Perché Netflix non è solo House of Cards. Con la seconda stagione di Orange is the new Black (qui la recensione della prima stagione) il servizio streaming più popolare del momento ha dimostrato – confermato sarebbe più corretto dire – di avere più frecce al proprio arco e di poter differenziare la propria offerta originale anche al di là del thriller fantapolitico con Kevin Spacey. Il drama carcerario al femminile ideato da Jenji Kohan rinnova in parte se stesso, allarga la propria visione e diventa una serie ancora più corale rispetto allo scorso anno. A metà fra il rosa e il nero una tonalità di arancione, quella delle tute da carcerate, piccole formiche che cercano il proprio posto all'interno del penitenziario di Litchfield: ripicche, ricordi e rimpianti, filtrati attraverso l'ironia e il velo dei flashback, unico contatto con le identità passate.

Nella routine del carcere del Connecticut poco o nulla cambia. Il violento cliffhanger con cui si era conclusa la prima stagione viene gestito nel primo episodio con una veloce trasferta di Piper Chapman (Taylor Schilling) a Chicago. L'incontro fugace con l'amata/odiata Alex Vause (Laura Prepon) è il trampolino di lancio verso il ritorno a quella che, ad un certo punto della stagione, verrà definita "casa". E in concreto, tanto qui quanto nel resto della stagione, cambierà davvero poco. Ferite superficiali a parte, l'impatto della detenzione lavora sempre all'interno dei personaggi, ora più deboli, ora più forti, ora più incerti, ora più sicuri. Su tutto la sofferenza interiore, il senso di inadeguatezza, il distacco da ogni legame nel mondo e la disillusione nei confronti della possibilità di riscatto personale. Quello che rimane da conquistare, oltre alla propria vita, è allora un vago senso di equilibrio personale, un nuovo baricentro per queste donne per le quali il carcere diventa sia la causa che l'obiettivo del cambiamento.

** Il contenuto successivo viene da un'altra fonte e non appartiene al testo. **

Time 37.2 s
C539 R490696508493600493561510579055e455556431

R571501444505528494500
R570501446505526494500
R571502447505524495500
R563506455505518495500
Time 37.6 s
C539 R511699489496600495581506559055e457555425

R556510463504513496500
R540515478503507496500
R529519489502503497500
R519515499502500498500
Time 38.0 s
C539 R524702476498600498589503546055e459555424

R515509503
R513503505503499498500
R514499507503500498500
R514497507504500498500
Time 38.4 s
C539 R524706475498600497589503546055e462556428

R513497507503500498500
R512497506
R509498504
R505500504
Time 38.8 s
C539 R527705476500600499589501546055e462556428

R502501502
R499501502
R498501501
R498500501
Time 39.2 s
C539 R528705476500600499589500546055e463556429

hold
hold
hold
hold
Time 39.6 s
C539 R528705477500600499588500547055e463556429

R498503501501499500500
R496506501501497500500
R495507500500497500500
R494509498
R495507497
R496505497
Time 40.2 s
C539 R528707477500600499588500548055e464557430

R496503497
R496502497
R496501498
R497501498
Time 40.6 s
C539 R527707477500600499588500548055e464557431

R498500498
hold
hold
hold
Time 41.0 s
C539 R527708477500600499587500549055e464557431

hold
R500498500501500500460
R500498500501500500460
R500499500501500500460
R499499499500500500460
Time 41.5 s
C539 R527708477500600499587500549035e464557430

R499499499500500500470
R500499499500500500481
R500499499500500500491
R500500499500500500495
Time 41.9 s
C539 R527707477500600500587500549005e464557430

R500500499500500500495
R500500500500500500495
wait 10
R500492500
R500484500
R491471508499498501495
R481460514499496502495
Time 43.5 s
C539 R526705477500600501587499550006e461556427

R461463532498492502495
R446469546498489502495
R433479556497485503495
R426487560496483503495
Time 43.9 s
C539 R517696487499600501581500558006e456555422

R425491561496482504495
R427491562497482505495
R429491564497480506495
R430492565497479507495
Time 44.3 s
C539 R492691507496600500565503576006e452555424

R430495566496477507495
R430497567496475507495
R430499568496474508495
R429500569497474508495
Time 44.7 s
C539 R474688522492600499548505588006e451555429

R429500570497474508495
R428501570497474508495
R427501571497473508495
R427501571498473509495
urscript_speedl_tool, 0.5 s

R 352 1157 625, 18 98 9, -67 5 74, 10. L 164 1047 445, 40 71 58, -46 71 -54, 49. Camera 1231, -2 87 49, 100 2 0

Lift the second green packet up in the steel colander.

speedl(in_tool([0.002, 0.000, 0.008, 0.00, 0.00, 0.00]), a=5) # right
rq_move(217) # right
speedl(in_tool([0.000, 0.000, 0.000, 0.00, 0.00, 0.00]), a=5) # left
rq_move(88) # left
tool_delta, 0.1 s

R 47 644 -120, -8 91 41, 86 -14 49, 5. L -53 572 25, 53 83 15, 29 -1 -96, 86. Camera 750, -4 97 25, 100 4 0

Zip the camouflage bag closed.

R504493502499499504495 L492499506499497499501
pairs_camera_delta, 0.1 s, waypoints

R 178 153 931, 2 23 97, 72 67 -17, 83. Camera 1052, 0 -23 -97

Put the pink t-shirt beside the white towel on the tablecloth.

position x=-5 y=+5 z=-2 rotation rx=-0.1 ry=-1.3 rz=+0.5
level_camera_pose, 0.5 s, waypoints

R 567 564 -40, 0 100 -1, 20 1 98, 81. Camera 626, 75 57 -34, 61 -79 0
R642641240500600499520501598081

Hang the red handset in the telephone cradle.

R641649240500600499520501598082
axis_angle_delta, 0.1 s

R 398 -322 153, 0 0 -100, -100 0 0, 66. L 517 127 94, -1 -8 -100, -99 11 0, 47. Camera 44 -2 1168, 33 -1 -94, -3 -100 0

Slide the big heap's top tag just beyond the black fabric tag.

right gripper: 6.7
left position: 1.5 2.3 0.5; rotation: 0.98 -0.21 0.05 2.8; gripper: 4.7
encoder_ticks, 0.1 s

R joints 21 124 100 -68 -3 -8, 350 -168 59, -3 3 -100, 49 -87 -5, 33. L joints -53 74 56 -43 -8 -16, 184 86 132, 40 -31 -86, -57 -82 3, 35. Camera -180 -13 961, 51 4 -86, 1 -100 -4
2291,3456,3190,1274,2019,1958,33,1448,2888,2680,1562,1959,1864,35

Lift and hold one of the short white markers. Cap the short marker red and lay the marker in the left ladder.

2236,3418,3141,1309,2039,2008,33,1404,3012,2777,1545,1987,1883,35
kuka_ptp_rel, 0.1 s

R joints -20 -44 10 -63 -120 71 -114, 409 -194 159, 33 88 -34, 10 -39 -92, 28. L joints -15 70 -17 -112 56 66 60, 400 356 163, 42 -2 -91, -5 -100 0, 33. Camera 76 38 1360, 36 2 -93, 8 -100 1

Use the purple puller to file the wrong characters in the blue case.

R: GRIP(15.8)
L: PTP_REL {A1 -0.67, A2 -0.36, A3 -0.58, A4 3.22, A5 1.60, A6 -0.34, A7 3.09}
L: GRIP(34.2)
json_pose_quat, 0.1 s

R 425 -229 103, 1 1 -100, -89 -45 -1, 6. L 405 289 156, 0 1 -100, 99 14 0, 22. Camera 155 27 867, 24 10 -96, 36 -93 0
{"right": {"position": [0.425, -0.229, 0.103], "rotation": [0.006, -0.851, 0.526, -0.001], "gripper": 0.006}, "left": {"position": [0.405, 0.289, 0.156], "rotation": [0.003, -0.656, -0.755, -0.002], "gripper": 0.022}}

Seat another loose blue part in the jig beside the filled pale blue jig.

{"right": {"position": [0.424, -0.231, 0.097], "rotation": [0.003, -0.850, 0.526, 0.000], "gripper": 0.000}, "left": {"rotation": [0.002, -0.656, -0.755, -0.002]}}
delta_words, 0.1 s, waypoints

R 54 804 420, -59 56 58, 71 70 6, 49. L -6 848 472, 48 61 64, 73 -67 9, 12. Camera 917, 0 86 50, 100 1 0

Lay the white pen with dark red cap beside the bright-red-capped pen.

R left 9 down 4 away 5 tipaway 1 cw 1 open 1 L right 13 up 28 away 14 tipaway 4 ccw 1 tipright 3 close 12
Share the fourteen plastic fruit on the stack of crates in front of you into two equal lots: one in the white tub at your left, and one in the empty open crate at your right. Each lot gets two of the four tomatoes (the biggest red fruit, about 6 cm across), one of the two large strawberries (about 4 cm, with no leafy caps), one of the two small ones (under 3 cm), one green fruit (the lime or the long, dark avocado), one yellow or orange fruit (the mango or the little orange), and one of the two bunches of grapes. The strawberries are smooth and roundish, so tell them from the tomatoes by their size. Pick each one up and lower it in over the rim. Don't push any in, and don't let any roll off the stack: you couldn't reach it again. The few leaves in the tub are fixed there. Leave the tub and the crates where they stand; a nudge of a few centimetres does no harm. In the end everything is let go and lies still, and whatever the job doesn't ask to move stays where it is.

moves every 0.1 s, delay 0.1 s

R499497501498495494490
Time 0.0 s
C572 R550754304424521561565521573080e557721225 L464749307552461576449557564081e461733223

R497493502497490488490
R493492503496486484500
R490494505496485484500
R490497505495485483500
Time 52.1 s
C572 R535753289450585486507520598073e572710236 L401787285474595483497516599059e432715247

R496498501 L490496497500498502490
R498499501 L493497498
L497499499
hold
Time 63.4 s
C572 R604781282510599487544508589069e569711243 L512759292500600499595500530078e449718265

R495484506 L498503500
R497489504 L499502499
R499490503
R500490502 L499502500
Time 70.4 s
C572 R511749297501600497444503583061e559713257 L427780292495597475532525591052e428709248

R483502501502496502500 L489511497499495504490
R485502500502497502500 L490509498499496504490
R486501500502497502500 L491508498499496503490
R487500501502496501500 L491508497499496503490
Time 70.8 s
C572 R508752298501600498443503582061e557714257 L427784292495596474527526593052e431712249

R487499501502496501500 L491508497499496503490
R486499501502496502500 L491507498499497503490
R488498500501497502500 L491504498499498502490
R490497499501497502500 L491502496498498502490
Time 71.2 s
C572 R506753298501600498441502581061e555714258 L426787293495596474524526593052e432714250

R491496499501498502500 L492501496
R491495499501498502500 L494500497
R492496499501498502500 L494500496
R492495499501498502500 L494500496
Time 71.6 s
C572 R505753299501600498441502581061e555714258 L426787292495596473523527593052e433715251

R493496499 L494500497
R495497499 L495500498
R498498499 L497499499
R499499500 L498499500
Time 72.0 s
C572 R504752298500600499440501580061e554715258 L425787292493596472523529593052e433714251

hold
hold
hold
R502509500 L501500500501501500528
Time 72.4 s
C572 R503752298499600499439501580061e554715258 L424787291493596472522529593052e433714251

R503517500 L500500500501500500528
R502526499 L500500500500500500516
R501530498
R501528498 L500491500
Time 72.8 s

Ci si adatta a nuovi schemi e a nuove vite. "Taking steps is easy, standing still is hard", ascoltiamo di volta in volta nella opening della serie. E questa contrapposizione tra l'esterno, che significa cambiamenti, e l'interno, che significa stasi, si rinnova episodio dopo episodio nel rimando tra flashback – che ci raccontano i retroscena della vita precedente di una carcerata – e avvenimenti dentro Litchfield. E sono belle storie quelle che di volta in volta Jenji e le sue colleghe – appunto in maggioranza donne – hanno ideato per le molte protagoniste. Belle non perché edificanti o dal lieto fine o particolarmente realistiche (tutt'altro), ma perché coinvolgenti, cariche di umanità, spesso più tese e tragiche degli eventi in carcere, capaci di arrivare immediatamente allo spettatore.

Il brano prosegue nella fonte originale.